誰でもまさか、飲食店で食事をしてから代金はあと払いでなどとは言わないのに、給食費なら支払いが期日に遅れてもかまわないと考えるのはおかしな話だ。しかも1ヶ月ではない。何ヶ月も滞納しているのだから。

学校給食は、季節ごとに地元の食材を取り揃え、子どもの成長に必要な栄養バランスを考えて作られた優れた食事である。そして何よりも、家庭で作るよりはるかに安価である。

それにもかかわらず、毎月の給食費が全家庭揃って支払われることは、まずない。

 

 

私もこの滞納の問題には頭を悩ませていた。

給食費の滞納は、放置しておくと何年にもまたがることが多く、卒業後も引き継がれ進学する中学校に迷惑をかけることにもなる。また、滞納金額が大きくなればそれだけ調理に使う食材購入費が圧迫されたり、保護者の間の不公平感が昂じたりすることにもなる。

 

 

それでは、学校給食費の滞納を強制的に徴収することはできないのか。

もちろん最終的には簡易裁判になるが、それ以外の方法としては、児童手当からの天引きが考えられる。しかしこれは、法律上強制的に徴収することはできない。事前徴収するには保護者の同意が必要になる。給食主任が憤ったのは、この同意書を出さないことに対してだ。

 

 

私は、「ヤレヤレ」と疲労感を胸に感じながら、給食主任を連れて1年生の教室へ向かった。

この日は、1年生が入学して初めて学校給食を食べる日だった。

献立はカレーライス、フルーツポンチと牛乳。
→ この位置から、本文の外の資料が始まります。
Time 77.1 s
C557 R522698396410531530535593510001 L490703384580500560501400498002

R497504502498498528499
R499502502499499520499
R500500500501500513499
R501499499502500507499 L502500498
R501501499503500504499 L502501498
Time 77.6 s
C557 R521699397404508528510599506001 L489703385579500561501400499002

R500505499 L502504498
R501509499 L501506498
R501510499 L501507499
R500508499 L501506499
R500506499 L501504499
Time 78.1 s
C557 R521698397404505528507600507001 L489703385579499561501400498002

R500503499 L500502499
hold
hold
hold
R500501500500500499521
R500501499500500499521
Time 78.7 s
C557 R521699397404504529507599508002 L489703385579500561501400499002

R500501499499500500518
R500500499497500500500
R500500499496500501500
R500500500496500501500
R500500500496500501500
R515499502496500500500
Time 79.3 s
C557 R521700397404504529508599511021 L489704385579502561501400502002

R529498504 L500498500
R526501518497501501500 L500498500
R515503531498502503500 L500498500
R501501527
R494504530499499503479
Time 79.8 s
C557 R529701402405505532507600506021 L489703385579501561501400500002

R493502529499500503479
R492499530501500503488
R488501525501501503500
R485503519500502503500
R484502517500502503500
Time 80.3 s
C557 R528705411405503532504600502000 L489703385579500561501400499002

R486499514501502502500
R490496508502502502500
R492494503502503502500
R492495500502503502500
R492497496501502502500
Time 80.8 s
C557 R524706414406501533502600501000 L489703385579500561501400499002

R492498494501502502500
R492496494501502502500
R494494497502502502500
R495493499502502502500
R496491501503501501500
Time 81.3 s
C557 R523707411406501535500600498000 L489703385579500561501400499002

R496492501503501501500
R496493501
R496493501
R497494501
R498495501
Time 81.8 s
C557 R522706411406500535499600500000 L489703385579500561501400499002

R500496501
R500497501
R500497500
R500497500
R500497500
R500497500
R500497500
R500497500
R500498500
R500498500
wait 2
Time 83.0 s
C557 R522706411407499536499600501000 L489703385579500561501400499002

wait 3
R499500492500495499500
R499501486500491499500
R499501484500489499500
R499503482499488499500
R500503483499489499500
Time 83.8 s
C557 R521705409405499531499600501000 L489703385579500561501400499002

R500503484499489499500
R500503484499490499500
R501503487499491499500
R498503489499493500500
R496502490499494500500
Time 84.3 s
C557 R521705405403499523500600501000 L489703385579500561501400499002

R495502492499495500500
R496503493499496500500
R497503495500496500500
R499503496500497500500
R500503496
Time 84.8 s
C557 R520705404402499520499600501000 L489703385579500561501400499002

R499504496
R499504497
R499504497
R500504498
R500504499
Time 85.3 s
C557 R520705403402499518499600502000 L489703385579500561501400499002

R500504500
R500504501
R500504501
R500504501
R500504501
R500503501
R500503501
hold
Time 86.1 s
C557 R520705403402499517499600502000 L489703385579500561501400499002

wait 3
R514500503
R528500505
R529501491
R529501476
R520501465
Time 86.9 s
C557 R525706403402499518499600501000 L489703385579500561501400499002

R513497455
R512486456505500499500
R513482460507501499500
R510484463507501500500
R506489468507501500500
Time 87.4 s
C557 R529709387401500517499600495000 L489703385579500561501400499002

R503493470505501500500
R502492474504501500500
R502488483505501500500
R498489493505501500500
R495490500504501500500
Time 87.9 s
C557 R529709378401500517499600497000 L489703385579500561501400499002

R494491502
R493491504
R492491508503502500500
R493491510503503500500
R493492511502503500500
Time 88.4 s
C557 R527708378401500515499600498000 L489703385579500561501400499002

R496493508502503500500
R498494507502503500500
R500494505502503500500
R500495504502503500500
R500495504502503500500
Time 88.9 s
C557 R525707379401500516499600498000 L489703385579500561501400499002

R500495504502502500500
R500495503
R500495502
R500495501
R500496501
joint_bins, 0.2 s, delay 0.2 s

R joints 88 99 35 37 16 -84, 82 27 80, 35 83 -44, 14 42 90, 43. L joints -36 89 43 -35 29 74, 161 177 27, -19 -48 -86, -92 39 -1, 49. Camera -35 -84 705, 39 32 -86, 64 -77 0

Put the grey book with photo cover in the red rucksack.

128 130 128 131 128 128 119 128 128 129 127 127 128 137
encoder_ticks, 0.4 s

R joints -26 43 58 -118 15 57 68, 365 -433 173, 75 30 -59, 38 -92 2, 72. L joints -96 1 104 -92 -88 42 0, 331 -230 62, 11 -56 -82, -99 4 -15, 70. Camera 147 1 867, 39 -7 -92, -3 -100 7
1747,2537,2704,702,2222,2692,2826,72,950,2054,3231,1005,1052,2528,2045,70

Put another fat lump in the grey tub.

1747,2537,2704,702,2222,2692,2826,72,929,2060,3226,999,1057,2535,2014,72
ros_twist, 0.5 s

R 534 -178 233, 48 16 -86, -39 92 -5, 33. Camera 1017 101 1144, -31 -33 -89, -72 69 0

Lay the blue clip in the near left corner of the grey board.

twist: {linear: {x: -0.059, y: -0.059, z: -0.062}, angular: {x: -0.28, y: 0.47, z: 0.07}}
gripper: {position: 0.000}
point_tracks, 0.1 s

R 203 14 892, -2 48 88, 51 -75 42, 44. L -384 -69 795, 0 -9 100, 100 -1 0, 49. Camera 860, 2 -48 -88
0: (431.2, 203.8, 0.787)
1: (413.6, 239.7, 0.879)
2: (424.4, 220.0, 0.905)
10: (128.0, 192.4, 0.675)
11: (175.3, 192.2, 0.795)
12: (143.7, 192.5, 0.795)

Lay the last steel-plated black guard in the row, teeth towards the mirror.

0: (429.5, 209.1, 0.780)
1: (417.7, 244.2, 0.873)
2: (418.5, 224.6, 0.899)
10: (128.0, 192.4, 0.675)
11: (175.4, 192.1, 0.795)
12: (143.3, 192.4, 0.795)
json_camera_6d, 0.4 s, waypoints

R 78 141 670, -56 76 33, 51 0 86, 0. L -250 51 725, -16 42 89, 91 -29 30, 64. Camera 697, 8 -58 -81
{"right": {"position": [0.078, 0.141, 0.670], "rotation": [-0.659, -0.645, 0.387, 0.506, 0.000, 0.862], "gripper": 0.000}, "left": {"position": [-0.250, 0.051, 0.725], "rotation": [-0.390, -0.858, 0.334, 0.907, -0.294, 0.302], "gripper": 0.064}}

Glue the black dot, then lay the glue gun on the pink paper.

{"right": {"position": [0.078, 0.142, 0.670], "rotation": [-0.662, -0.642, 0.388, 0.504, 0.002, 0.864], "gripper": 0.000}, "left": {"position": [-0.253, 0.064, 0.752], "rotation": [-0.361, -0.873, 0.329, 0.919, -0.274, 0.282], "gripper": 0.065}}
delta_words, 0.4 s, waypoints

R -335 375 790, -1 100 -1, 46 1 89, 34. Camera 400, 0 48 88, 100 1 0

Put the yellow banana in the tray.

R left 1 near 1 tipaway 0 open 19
それにデザートにはチョコケーキも付いていた。学校給食には必ず牛乳が出る。ところが最近は、乳アレルギーの子どもが少なくない。

 

 

アレルギーの強い子どもは、牛乳を拭いたふきんを触っただけでも、アナフィラキシーショックを起こすことがある。そばアレルギー同様、命に関わる強いアレルギーなのである。今年の新入児にも1人、乳アレルギーの子がいた。この子は担任の横の特別席で給食を食べることになっている。もちろん牛乳抜きである。

当分の間、牛乳の栓は児童全員分教員が抜くように言っておいた。1年生は、栓を抜くときに瓶を倒したり牛乳が飛び散ったりすることが多いからだ。

6年生が給食配膳の手伝いをしてくれて、やっと給食を食べる準備が整った。当番の子どもが今日の献立を紹介し、手を合わせ「いただきます!」と一斉に食べ始めた。

 

 

しばらくして、窓際に座っていた男の子が、小さな掌で手招きをして私を呼んだ。

何があったのだろうと席まで行くと、男の子は私の耳元でこう囁いた。

 

「園長先生。おいしい」

 

私は思わず微笑んだ。

そして胸の中は、給食費未納の問題はすっかり忘れて、幸せな気持ちに満たされていた。